Que as palavras de Vladimir Putin
tenham sido recebidas com ceticismo, não será difícil de intuir. Depois de
tantas ações de interferência nas questões internas da vizinha Ucrânia, a alegada
súbita metamorfose do presidente russo há de provocar desconfiança
generalizada. E se nos ativermos ao comportamento do passado, seja mediato,
seja imediato, existirão para essa postura sobejos motivos.
Por isso,
conto com a compreensão do leitor se repetir as palavras de Virgílio na Eneida:
“Timeo Danaos, et dona ferentes” (temo os gregos, ainda mais quando dão presentes).
Em
quê implica esse imprevisto aceno de paz de Putin?

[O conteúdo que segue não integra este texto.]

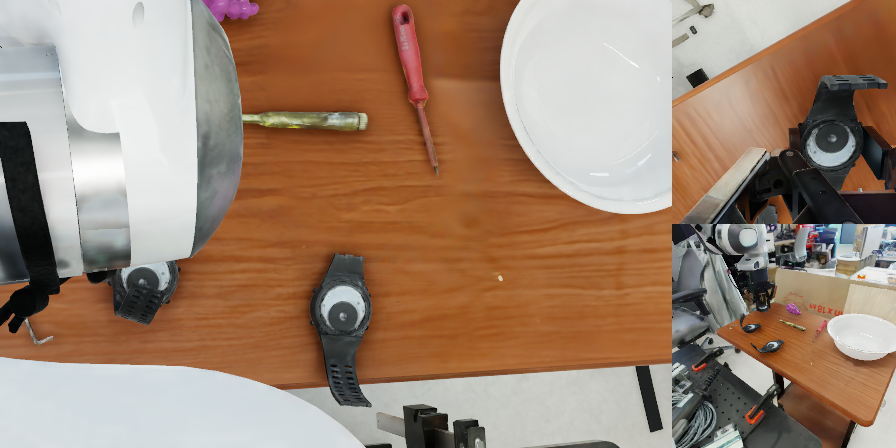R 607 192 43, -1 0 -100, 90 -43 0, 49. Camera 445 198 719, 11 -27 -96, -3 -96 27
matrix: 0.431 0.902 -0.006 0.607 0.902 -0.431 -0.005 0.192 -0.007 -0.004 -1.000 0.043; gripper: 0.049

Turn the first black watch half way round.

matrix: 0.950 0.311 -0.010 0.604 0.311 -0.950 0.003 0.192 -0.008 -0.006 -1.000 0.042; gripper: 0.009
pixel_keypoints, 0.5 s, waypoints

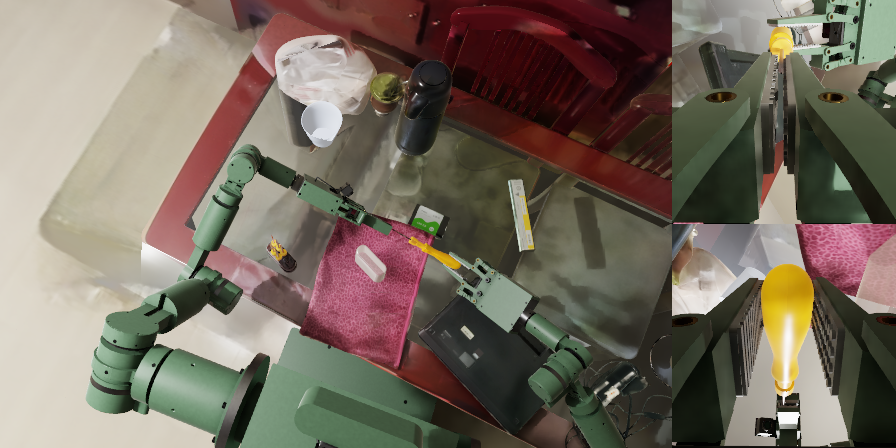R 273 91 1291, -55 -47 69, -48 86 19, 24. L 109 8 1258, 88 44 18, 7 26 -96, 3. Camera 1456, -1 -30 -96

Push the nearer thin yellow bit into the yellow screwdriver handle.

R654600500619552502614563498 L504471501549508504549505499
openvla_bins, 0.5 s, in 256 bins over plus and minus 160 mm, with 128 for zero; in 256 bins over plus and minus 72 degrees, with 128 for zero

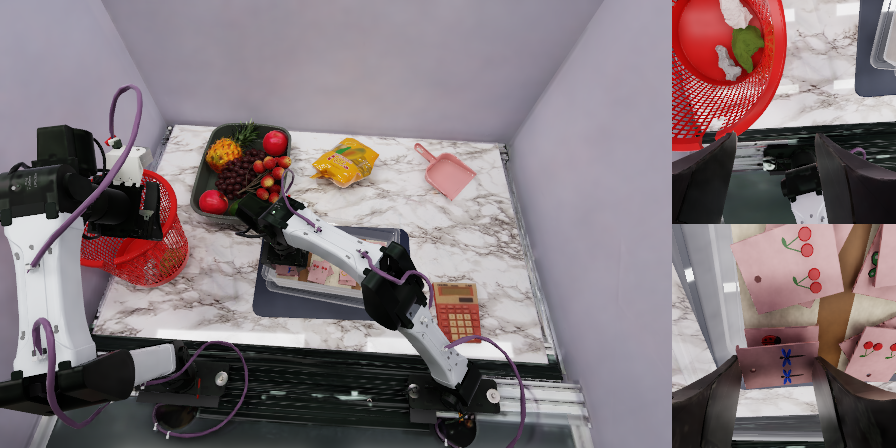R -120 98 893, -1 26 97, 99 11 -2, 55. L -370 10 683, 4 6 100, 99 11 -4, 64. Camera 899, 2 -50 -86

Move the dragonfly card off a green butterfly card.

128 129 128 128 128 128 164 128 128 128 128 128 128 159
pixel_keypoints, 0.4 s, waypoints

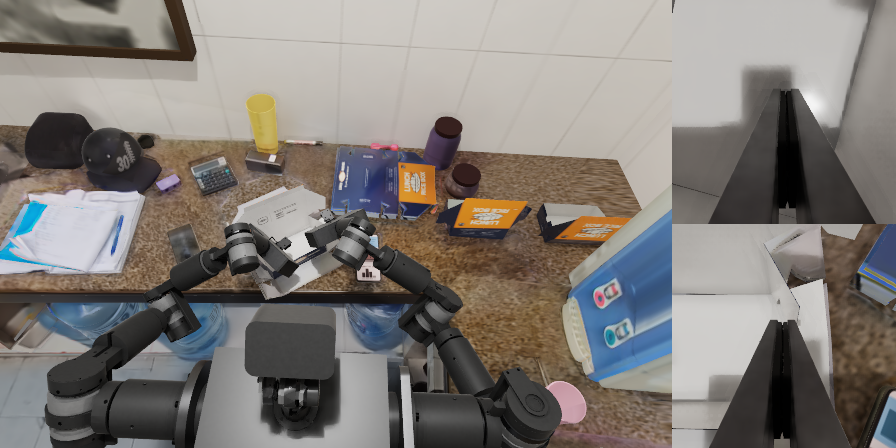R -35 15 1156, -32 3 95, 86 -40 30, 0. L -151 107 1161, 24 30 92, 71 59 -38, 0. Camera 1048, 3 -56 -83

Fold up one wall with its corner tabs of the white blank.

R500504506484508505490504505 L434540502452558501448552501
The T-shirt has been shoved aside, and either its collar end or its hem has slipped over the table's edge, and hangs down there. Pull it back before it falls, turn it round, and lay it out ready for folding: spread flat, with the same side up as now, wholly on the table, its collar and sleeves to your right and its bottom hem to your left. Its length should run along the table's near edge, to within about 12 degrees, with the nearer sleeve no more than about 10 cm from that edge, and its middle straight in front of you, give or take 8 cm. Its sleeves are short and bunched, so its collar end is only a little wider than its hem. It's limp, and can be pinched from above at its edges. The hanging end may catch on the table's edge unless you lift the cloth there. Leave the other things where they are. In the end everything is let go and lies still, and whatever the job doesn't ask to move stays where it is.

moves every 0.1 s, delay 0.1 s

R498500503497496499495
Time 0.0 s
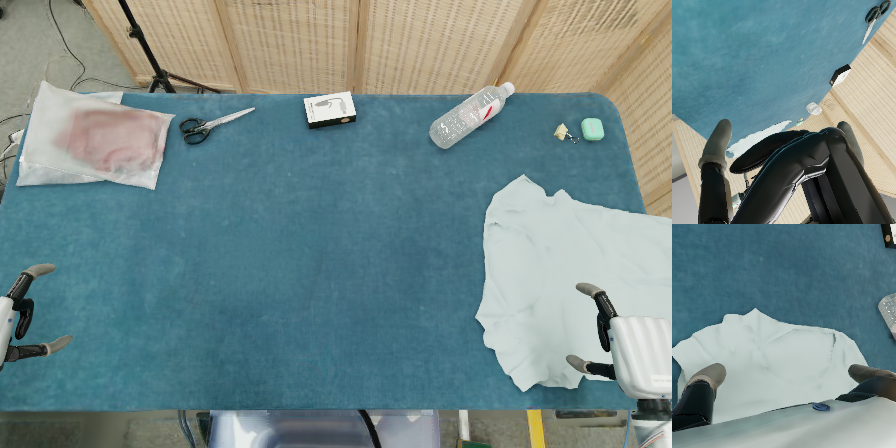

Ele pede aos separatistas pró-Rússia das
provinciais orientais da Ucrânia que adiem o referendo marcado para este
domingo, onze de maio; anuncia a retirada de suas tropas da fronteira com a
Ucrânia; e deixa entrever condicionado apoio às eleições ucranianas do dia 25
de maio.
O Presidente da
Federação Russa fez esse anúncio após reunião com o presidente da Confederação
Helvética e atual chefe da Organização para a Segurança e a Cooperação na
Europa (OSCE), Didier Burkhalter. Como se
terá presente, oito observadores da OSCE
(de que a Rússia, a Suiça e a Europa ocidental são membros) foram ilegalmente
apreendidos e mantidos em cativeiro por milicianos separatistas, no leste
ucraniano. Enquanto lhe aprouve, o Senhor
do Kremlin não lhes determinou a liberação – como devera – embora não seja
segredo para ninguém que tais formações libertariam de imediato os observadores
da OSCE ao menor sinal do governo
russo.
Sem embargo, gospodin
Putin não desdenha da eventual ajuda da OSCE,
se ela trouxer água para o seu moinho. Com efeito, ele condiciona o seu ‘apoio’
às eleições de domingo, 25 de maio corrente, a que o governo de Kiev federalize
as regiões orientais, dando-lhes autonomia que, na prática, as tornaria dependentes de Moscou, eis que essa
liberdade se estenderia precipuamente à política externa.
Essa opção da
dependência de Moscou mostra, na verdade, que Putin deseja tornar cativa a
política de Kiev dos interesses do Kremlin. Essa federalização das províncias
orientais faria com que se transmutassem em convenientes satélites da Rússia,
em matéria diplomática (leia-se obediência ao vínculo russo), enquanto o poder
central ucraniano continuaria com a obrigação de atender aos dispêndios que
normalmente incumbem ao poder federal nos estados federativos.
Não há constituição séria que assuma esta
dicotomia. Se concordasse em conceder a tais províncias autonomia em
política externa, na prática o governo central da Ucrânia deixa de existir para a parcela oriental do
país. Ao fazer essa brutal concessão,
que transforma o regime federal em confederal, o governo central de Kiev se
descobre manietado a poderes autônomos, virtuais traidores constitucionais.
Tais províncias se veriam na cômoda, mas esdrúxula posição, de receberem dotações tributárias levantadas pelo estado
central, mas não teriam a obrigação no que tange à política externa (leia-se
Federação Russa) de seguir as determinações de Kiev!
Por isso, a ‘oferta
de Putin’ é, na verdade, condição
leonina, em que as províncias do leste se transformariam em ‘quinta coluna’ de Moscou, ao representarem
uma estranha aliança com o Poder imperial. Nessa fortaleza do leste, a ponte
levadiça estaria sempre baixada na direção de Moscou, enquanto ao poder
territorial de Kiev caberia apenas a manutenção dos custos de infraestrutura...
Com essa
exigência, o estado ucraniano ficaria capenga, pois na prática estaria cedendo
a suserania no leste ao Kremlin.
Através dessa ‘oferta’,
Vladimir Putin não está fazendo recuo
algum. Trata de obter pela porta dos fundos, sem os percalços da guerra, o que na prática visa desde o início: a inviabilização da opção
ucraniana pela União Européia e, se tal
não for realizável, limitar a escolha à vertente ocidental, de fala
ucraniana, do governo de Kiev.
Esse suposto ‘recuo’ do Presidente Putin não
passa, portanto, de uma descabelada tentativa
de conseguir, sem o ônus do conflito armado e escapando de ulteriores
sanções do Ocidente, fragmentar na prática o Estado Ucraniano, com a partilha
da região oriental indo para o regaço do velho urso do Império Russo.